Calculate the inverse on the Chebyshev points (appropriately transformed) of the codomain of the original problem. In other words, just treat the inverse like any other function you would approximate. You can calculate it with a Newton method or any other rootfinding algorithm for these points.
using FastChebInterp
f(x) = GW_distance_at_z(c,x) # the function to invert
g(x) = f(x) - dist # I want to solve g(x) = 0
yi = f(0)
yf = f(4.5)
y = chebpoints(10, yi, yf) # Compute Chebyshev points on the original co-domain
inv_inter = chebinterp(g.(y), yi, yf) # Chebyshev interpolation of g(x)
# then I have to find the roots of g(x) = 0?
If so, what is the advantage over a traditional NR algorithm and the the naive interpolation I implemented in the first post?
The assumption here is that your original function f(x) is expensive, so that a polynomial interpolant is vastly cheaper to evaluate. So, you:
Evaluate f(x) at a set of Chebyshev points to obtain an interpolating polynomial p(x). This is the only time you evaluate your expensive function f, and you only need a relatively small number of evaluations because of the exponential convergence.
In the codomain y, for a set of Chebyshev points y_k, you solve p(x) = y_k to obtain x = p^{-1}(y_k) by whatever method, e.g. Newton. Then you interpolate these p^{-1}(y_k) values with a Chebyshev polynomial q(y). This is fast because it only involves polynomial evaluations.
Your q(y) is now an approximation for f^{-1}(y). Evaluate q(y) as desired. This is fast because it only involves polynomial evaluations.

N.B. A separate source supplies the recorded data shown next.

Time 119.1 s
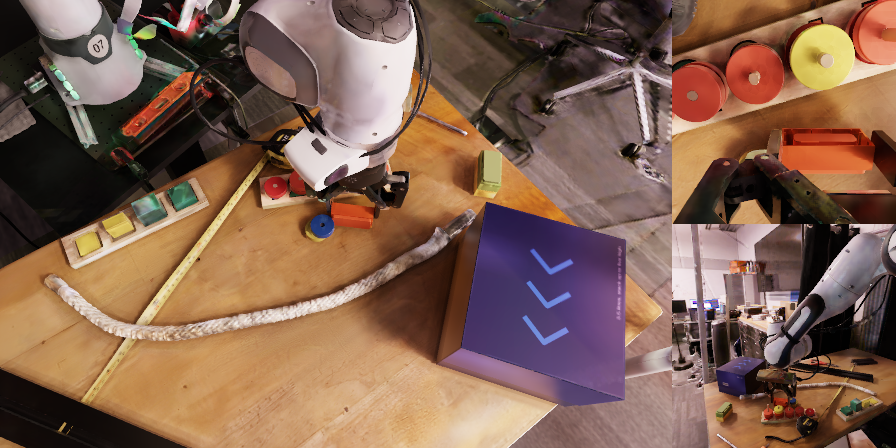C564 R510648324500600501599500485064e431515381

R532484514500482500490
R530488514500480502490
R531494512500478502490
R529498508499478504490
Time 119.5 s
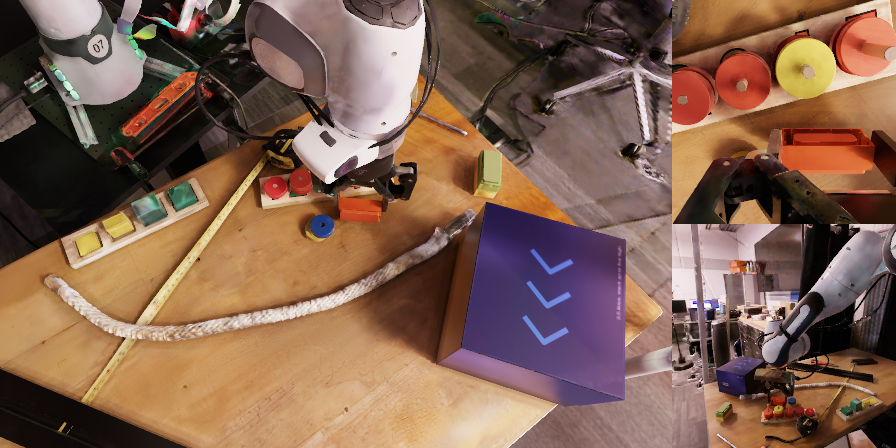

Compared to piecewise-polynomial interpolation ala Interpolations.jl, this should require many fewer function evaluations in step (1) to obtain a high-accuracy interpolant; you can easily approach the limits of roundoff errors. (This is only for smooth f that you can evaluate at arbitrary points, as is the case here. Piecewise interpolation is useful for non-smooth functions or data that is provided at a fixed set of points that you can’t change to Chebyshev points.)